As he knew therefore that he was covetous, he leads him to the Pharisees and captains; and to them he promised that he would betray his teacher. And they purchase the treachery, or rather their own destruction, with sacred money. Oh! what tears could suffice, either for him who betrayed Jesus for hire, or for those who hired him, and purchased with consecrated money a guilty murder! What darkness had come upon the soul of him who received the bribe! For a little silver, he lost heaven; he missed the crown of immortality, and the desirable honor of the apostleship, and to be numbered among the twelve, to whom Christ somewhere said, "You are the light of the world." He cared not to be a light of the world. He forgot Christ, Who says, "You who have followed Me in My temptations, when the Son of man shall sit upon the throne of His glory, you also shall sit upon twelve thrones, and judge the twelve tribes of Israel." But he wanted not to reign with Christ. What a confusion too of error blinded the mind of that covetous man!

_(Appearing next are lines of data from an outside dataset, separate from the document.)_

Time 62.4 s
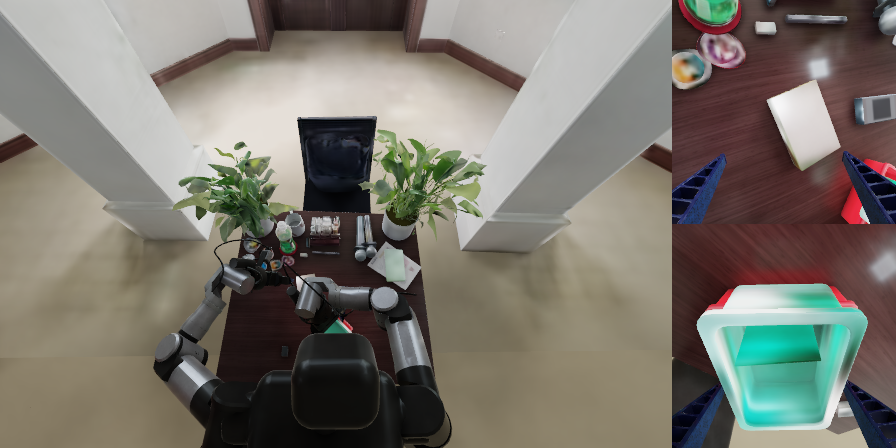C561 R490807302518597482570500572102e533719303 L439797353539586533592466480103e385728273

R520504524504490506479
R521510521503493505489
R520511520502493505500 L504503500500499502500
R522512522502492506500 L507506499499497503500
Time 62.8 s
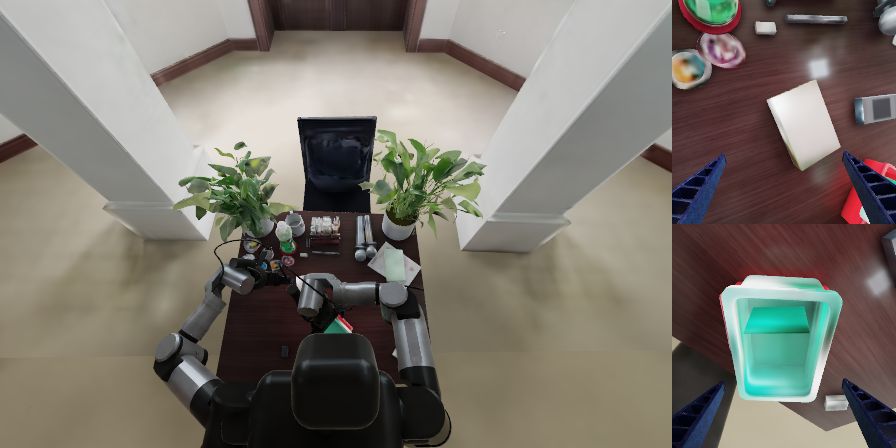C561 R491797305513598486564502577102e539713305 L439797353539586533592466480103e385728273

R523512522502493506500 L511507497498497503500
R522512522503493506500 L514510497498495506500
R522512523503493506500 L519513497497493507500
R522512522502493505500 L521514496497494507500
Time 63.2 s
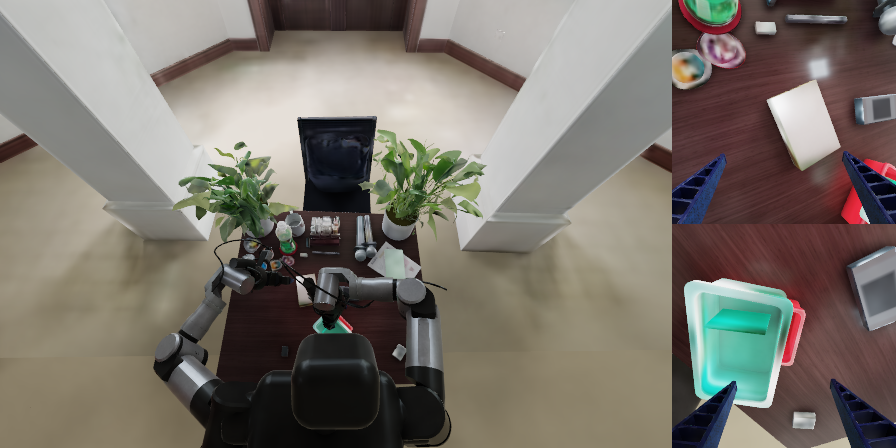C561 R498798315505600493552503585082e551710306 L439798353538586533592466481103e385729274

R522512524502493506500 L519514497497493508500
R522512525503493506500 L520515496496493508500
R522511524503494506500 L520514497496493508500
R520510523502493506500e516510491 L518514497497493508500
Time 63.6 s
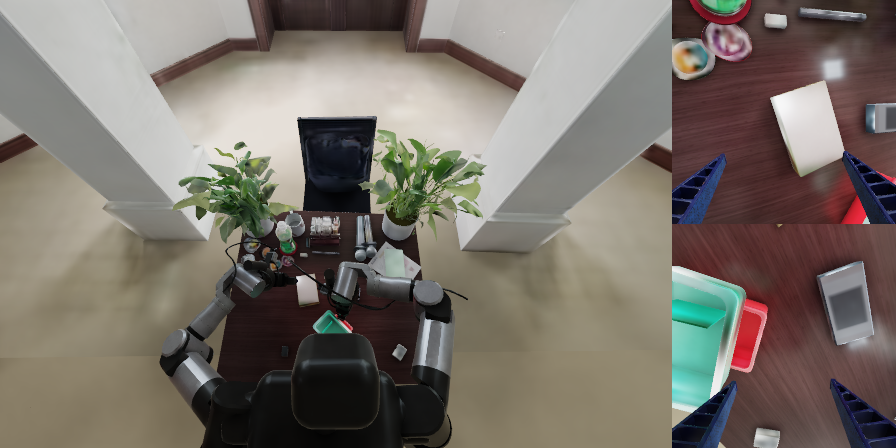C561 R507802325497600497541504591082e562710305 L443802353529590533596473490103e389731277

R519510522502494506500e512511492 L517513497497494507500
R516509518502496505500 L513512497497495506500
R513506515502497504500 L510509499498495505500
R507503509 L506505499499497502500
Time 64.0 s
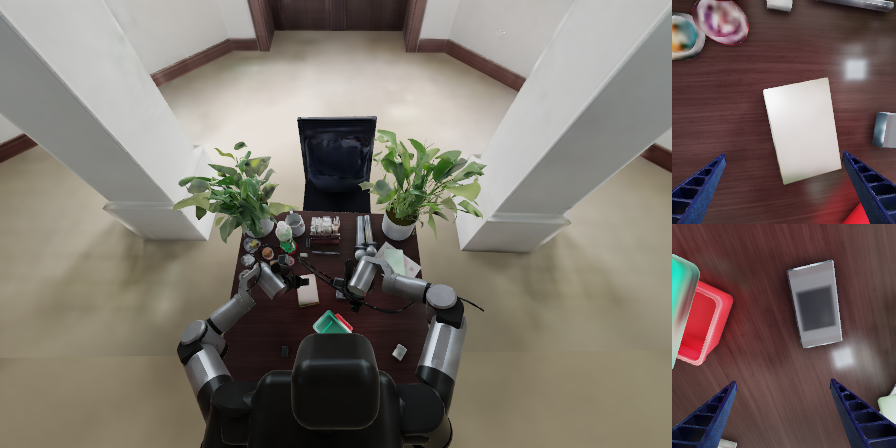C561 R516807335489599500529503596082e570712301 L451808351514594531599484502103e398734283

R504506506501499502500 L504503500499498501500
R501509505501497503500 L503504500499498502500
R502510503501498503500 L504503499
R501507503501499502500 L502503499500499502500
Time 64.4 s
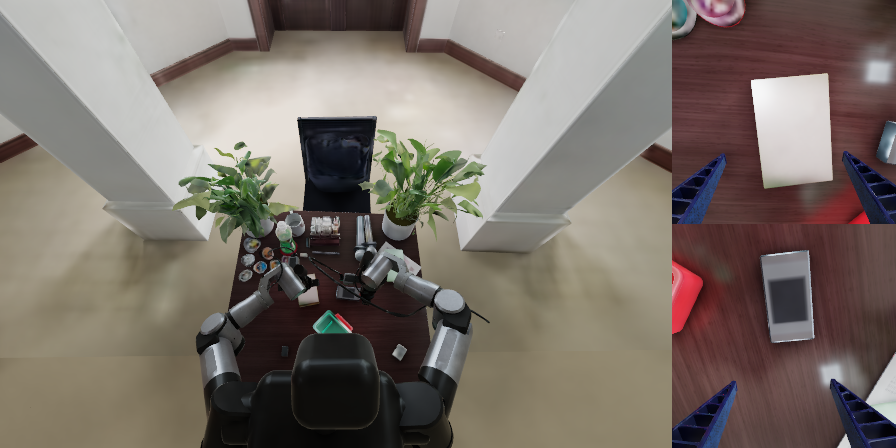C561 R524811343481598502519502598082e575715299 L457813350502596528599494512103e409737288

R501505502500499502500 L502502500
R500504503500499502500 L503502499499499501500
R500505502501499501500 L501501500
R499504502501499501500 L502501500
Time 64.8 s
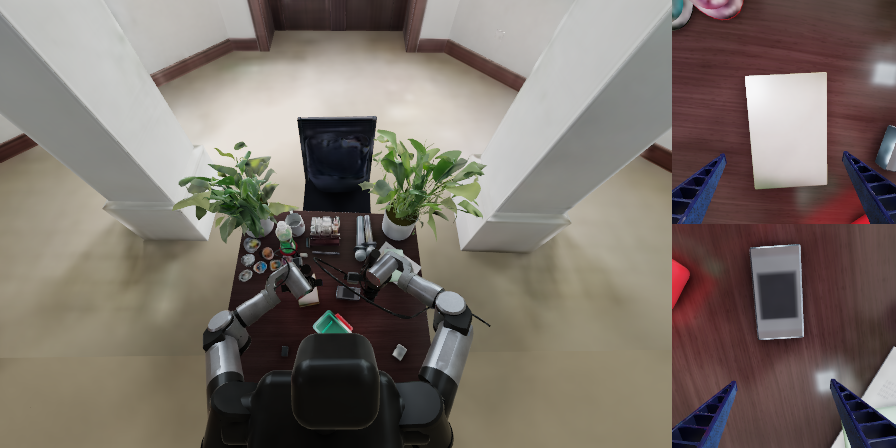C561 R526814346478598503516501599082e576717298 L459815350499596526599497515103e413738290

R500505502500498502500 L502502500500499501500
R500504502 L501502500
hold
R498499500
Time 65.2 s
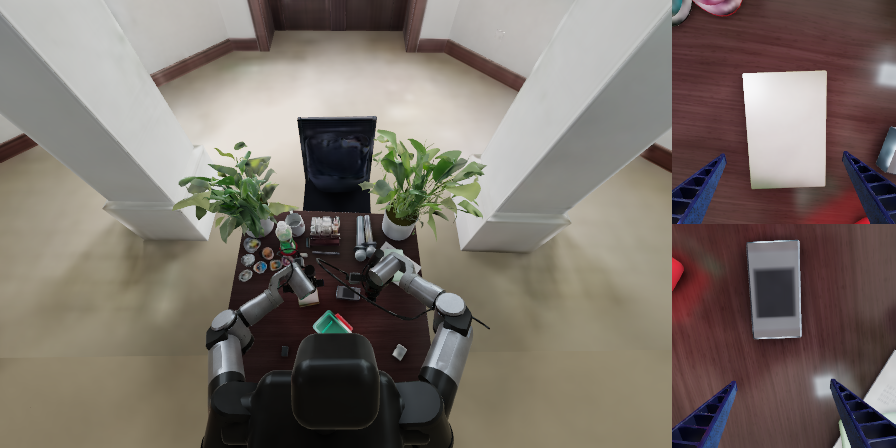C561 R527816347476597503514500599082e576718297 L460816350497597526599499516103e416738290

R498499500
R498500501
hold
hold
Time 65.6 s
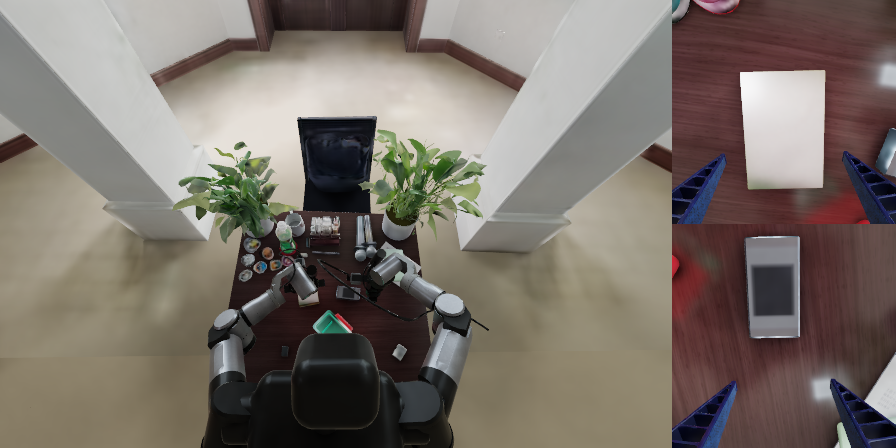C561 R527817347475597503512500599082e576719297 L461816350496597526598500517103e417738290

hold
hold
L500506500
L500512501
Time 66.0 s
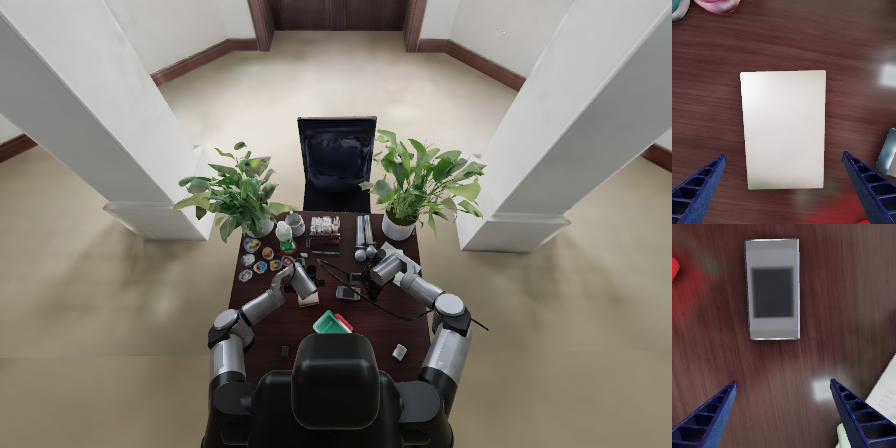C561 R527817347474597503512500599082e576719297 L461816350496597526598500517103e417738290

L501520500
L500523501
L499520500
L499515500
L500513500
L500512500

He delivered to death Him Who is greater than death. Did you not know that Lazarus was raised on the fourth day from the grave, and that at His nod the widow's son also revived, and the daughter of the chief of the synagogue? Did you not hear Him say to the Jews concerning His body, "Destroy this temple, and in three days I will raise it up again?" Did you forget His words, "I am the resurrection and the life?" What therefore was the cause of such utter frenzy? The Evangelist tells us, where he says, "Satan entered into him," having obtained as his pathway and door the passion of avarice. And yet "the fear of God with a sufficiency is great gain," and, as the sacred Scripture says, "We neither brought anything into the world, nor can we carry anything out." And "those who seek to be rich, fall into numerous and unprofitable lusts, which sink men in pitfalls and destruction." And of this the disciple who became a traitor is a manifest proof: for he perished for the sake of a few wretched shekels.

And what shall one say of those who hired him? That they fell into the very same pitfalls with him. Plainly they were the victims of a like intoxication, even though they had the reputation of being well acquainted with the law and the words of the holy prophets. It was their duty to have known the meaning of what had been spoken of old, as being before decreed by God concerning them. For among others are words like these, "My wrath is kindled against the shepherds, and I will visit the lambs." For the wicked shepherds perished miserably, while the calling of those who were obedient to salvation was a kind of visitation; for a remnant of Israel was saved. And, as if already, so to speak, they had fallen into ruin and destruction, and were wailing and weeping on this account, the prophet heard, he says, "the voice of shepherds wailing, because their might was brought low; the voice of lions roaring, because the pride of Jordan was spoiled." He calls the lions the pride of Jordan, by whom wore figured the chiefs of the Jewish synagogue, who, in just requital of their wickedness against Christ, wailed with their fathers and children, being consumed as with fire and sword, while the temple at Jerusalem was also burnt, and the cities throughout all Judaea abandoned to utter desolation.

Such then was their fate, but Christ saves us by His merciful will; by Whom and with Whom, to God the Father, be praise and dominion, with the Holy Spirit, forever and ever. Amen.